How to help your IT help desk shift from password resets to strategic work
Reducing password reset tickets helps IT teams operate more efficiently and better support clinical care.
At many hospitals, the IT help desk is stuck doing necessary but mundane, non-strategic work. A significant portion of support tickets are consumed by simple password resets, putting the help desk on the frontline of an avoidable problem. While each request may seem minor, together they drain IT resources, interrupt clinical workflows, and pull staff away from work that improves security and performance. Recent Imprivata research reveals that 40% of healthcare IT leaders cite increased IT and help desk workload as one of the top negative impacts from password management at their organisation. In an environment where the pace of work directly impacts patient care, this is time healthcare organisations can’t afford to lose.
Learn more about what passwordless access is and why it’s critical for modern organisations.
Why are password reset requests so common in healthcare?
Password resets are especially persistent in healthcare because traditional authentication is not designed for clinical workflow demands. Clinicians move rapidly between shared workstations, access multiple systems and applications throughout a shift, and work across on-site and remote environments.
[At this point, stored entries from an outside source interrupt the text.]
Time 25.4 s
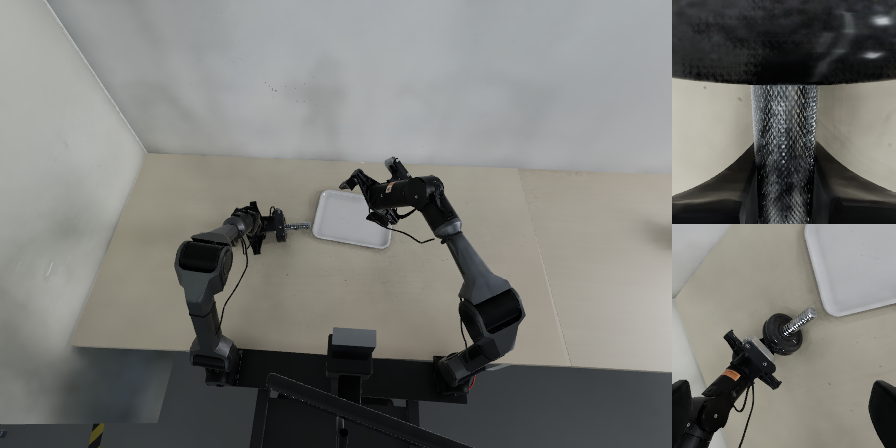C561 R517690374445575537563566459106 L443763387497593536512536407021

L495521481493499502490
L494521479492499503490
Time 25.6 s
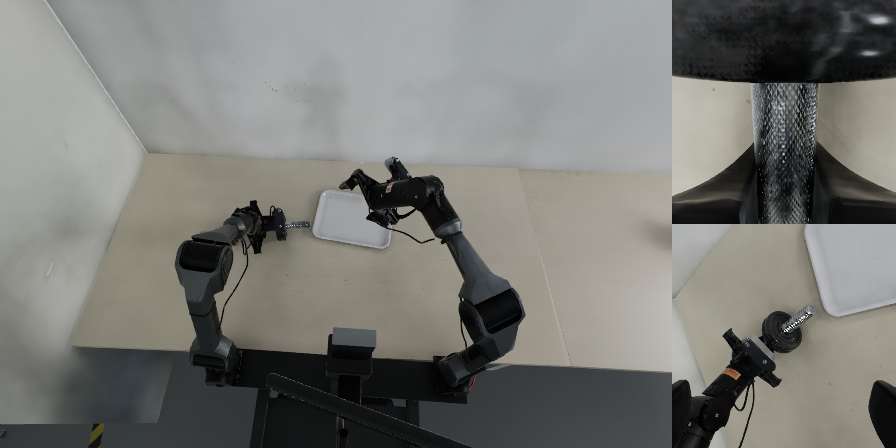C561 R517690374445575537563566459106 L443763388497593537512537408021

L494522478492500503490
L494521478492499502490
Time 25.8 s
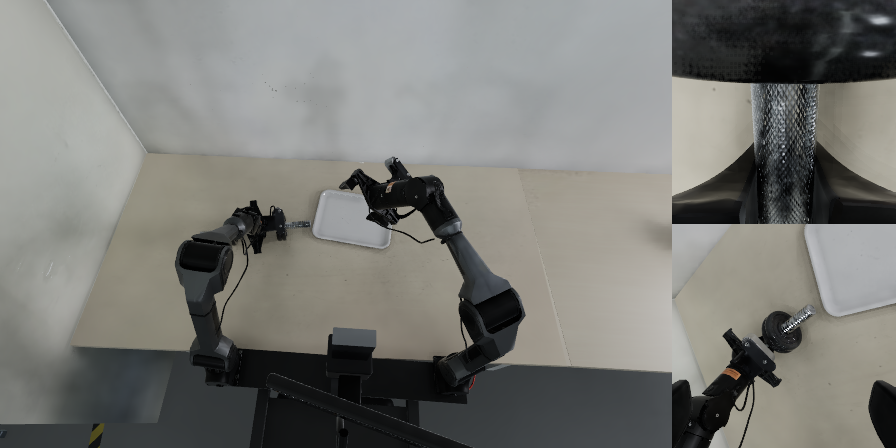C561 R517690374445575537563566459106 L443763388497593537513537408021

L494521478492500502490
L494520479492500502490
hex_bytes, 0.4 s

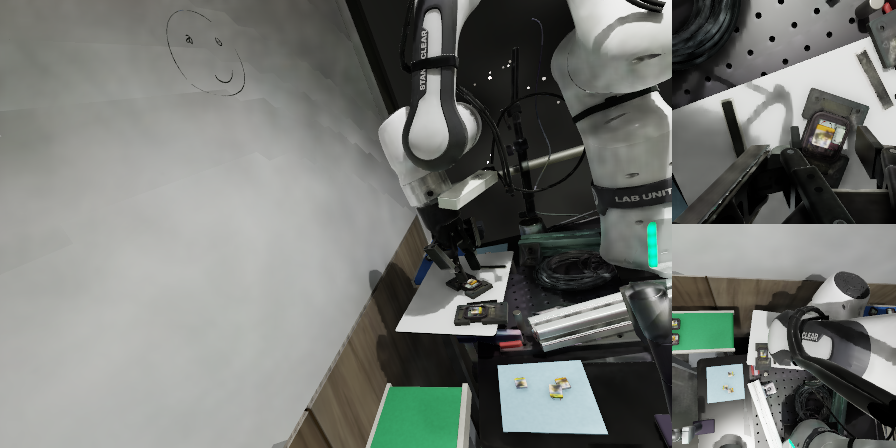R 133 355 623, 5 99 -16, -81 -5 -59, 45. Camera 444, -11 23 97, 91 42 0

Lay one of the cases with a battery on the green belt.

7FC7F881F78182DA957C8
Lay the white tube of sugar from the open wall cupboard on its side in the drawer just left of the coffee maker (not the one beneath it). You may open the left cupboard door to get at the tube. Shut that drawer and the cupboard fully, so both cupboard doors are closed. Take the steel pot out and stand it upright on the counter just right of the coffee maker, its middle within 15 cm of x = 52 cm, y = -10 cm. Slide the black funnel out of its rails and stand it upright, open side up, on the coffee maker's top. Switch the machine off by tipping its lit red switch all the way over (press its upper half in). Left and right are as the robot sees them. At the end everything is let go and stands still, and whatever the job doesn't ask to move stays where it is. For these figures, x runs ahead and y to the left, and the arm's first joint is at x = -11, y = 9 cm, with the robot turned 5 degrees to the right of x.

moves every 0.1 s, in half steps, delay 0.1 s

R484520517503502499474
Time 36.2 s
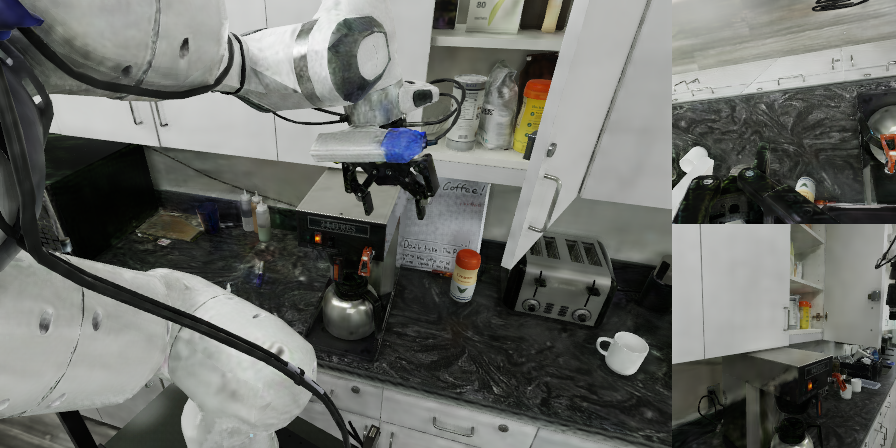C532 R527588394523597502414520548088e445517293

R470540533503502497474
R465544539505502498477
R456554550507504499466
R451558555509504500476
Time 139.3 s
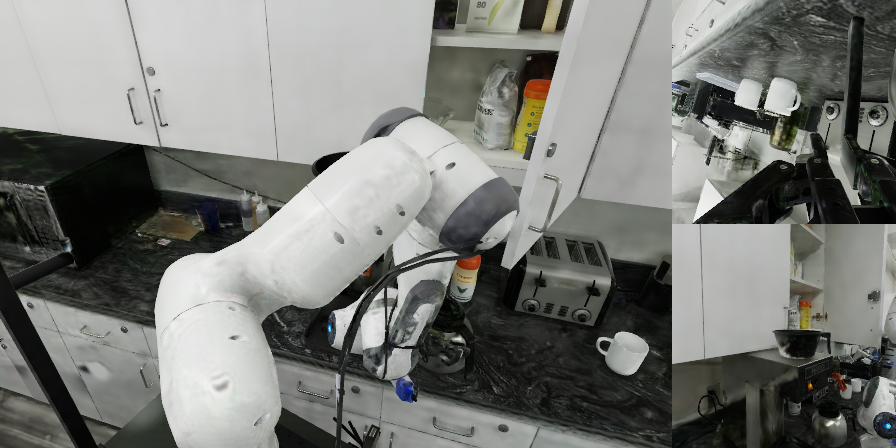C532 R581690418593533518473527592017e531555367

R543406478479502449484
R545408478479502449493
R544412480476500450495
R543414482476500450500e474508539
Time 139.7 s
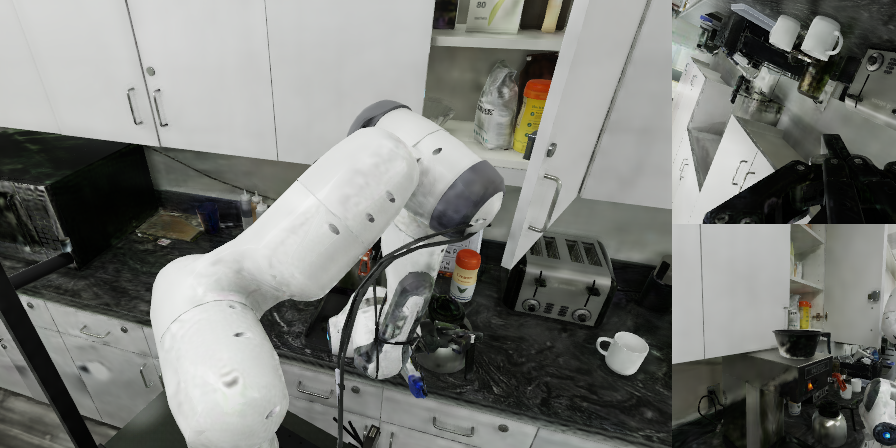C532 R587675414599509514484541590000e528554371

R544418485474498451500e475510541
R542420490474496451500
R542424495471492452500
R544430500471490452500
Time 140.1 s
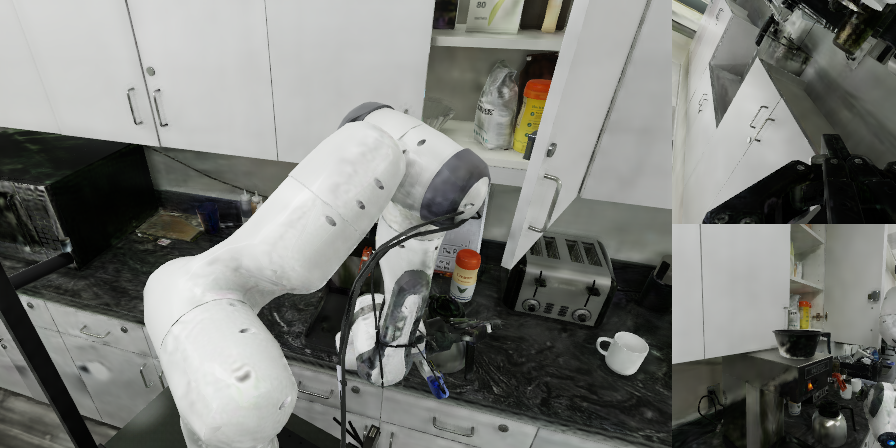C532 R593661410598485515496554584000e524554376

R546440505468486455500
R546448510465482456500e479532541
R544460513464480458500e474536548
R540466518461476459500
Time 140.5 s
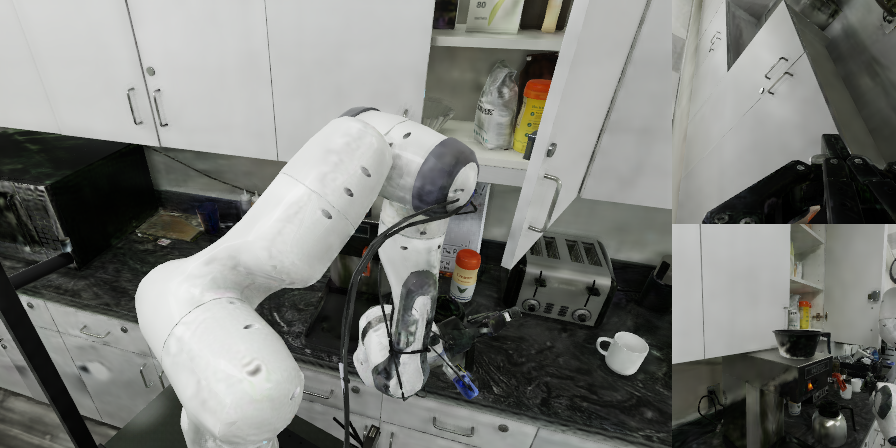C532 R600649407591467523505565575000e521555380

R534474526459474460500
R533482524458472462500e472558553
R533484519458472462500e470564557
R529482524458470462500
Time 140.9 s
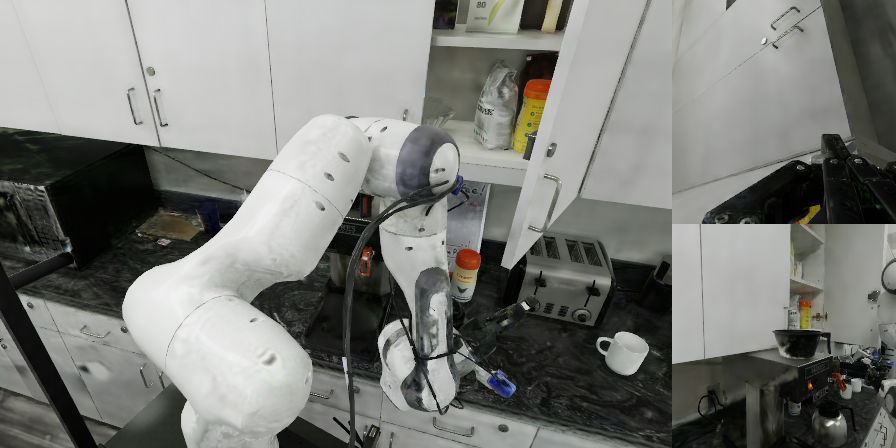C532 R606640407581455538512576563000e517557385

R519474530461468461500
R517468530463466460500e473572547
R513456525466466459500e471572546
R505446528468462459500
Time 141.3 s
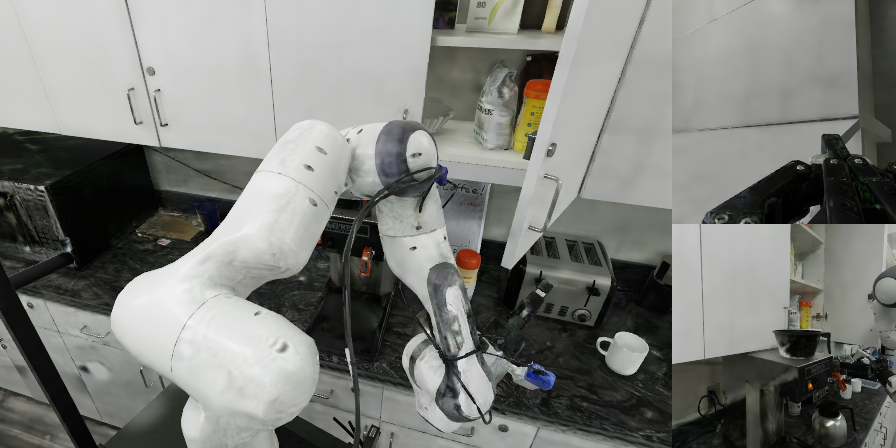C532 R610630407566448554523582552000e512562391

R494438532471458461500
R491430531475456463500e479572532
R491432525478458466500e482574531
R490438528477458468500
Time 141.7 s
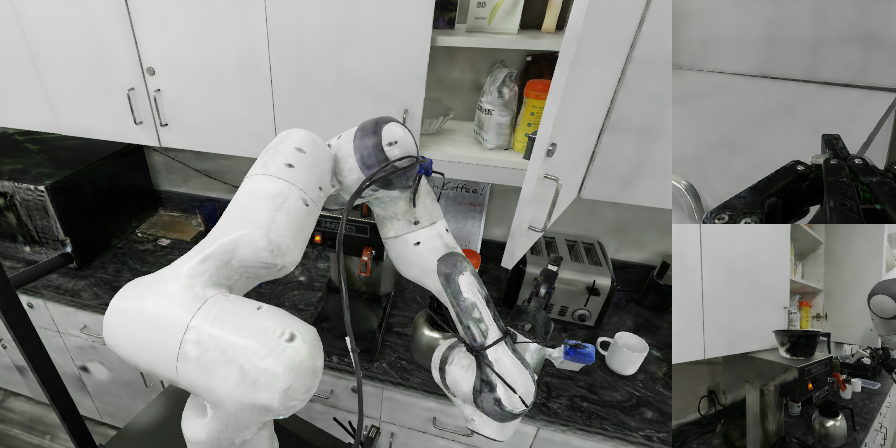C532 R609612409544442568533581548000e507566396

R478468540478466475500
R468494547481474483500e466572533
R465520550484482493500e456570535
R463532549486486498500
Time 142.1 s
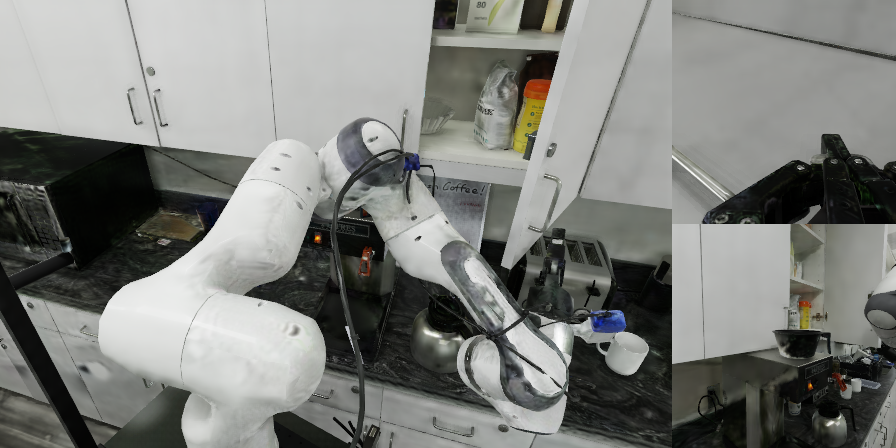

Complex password policies, frequent expirations, and remote access requirements increase inefficiencies, gaps, and risks, often leading to forgotten passwords. As a result, 43% of healthcare organisations report high password reset volume as one of their top user authentication challenges, according to Imprivata research. When the workforce can’t seamlessly access what they need when they need it, clinicians escalate to the help desk, reinforcing a cycle where IT teams are forced into reactive support rather than strategic work.
The security risks of password-centered support
Beyond inefficiency, password-centric authentication introduces significant risk by creating shortcuts into critical systems that threat actors exploit, undermining security measures. Research shows that nearly 46% of healthcare organisations report risky password workarounds, and 42% say passwords increase their risk of security incidents or breaches. Each password reset requires a help desk agent to make an identity verification decision, often under pressure and with limited context.
Attackers exploit this reality through social engineering, targeting reset workflows because they frequently bypass stronger, phishing-resistant authentication controls. As reset volume increases, these interactions become harder to monitor, easier to exploit, and more likely to blend in with legitimate requests. In effect, every password reset expands the attack surface by adding another opportunity for unauthorised access through trust-based processes rather than cryptographic security.
Self-service password reset and the power of identity verification
The first step toward helping your support team and providing relief is reducing dependence on the help desk altogether. Self-service password reset, paired with strong identity verification, allows users to regain access without calling support, whether they’re on-site or remote. When identity is verified using passwordless options like biometrics or seamless, secure multifactor authentication (MFA) rather than easily guessed credentials, organisations can lower ticket volumes while strengthening security. This allows clinicians to get back to work faster while alleviating pressure on the help desk.
This shift reflects a broader trend across healthcare IT. Organisations increasingly recognise that advanced passwordless access approaches can resolve long-standing friction and risk created by traditional passwords while delivering meaningful gains in security, usability, and operations. In fact, 40% of healthcare IT leaders cite reduced help desk tickets as one of the most important benefits of passwordless access capabilities.
Read more about the key benefits of passwordless.
Beyond resets: The path to passwordless
While self-service password reset reduces immediate strain, the biggest gains come from addressing the root cause: passwords themselves. Passwordless authentication eliminates the primary driver of reset requests by replacing passwords with biometric, FIDO2-based, and adaptive authentication methods. Clinicians authenticate quickly and securely across shared workstations and mobile devices, while risk-based controls dynamically adjust to provide a secure, personalised experience in the background. With fewer credentials to manage, help desks spend less time on resets and recovery and more time supporting meaningful, strategic IT and security initiatives.
This is why momentum for advanced and passwordless access strategies is accelerating. Today, 85% of healthcare IT and security leaders view passwordless authentication as a vital component of their long-term identity security and access strategy. Passwordless is shifting from a nice-to-have convenience into a foundational shift toward stronger security and more efficient operations.
Freeing up help desk time delivers cross-functional value
When password resets are significantly reduced or eliminated, the help desk can move beyond reactive support and focus on work that helps the entire organisation operate more efficiently. Instead of troubleshooting access issues, IT teams can optimise workflows, streamline system performance, and proactively support clinical operations. By removing unnecessary access friction and reducing identity-related disruptions, clinicians spend less time logging in and more time caring for patients. The result is an IT organisation that strengthens security and actively enables faster, safer, and more consistent patient care across the enterprise.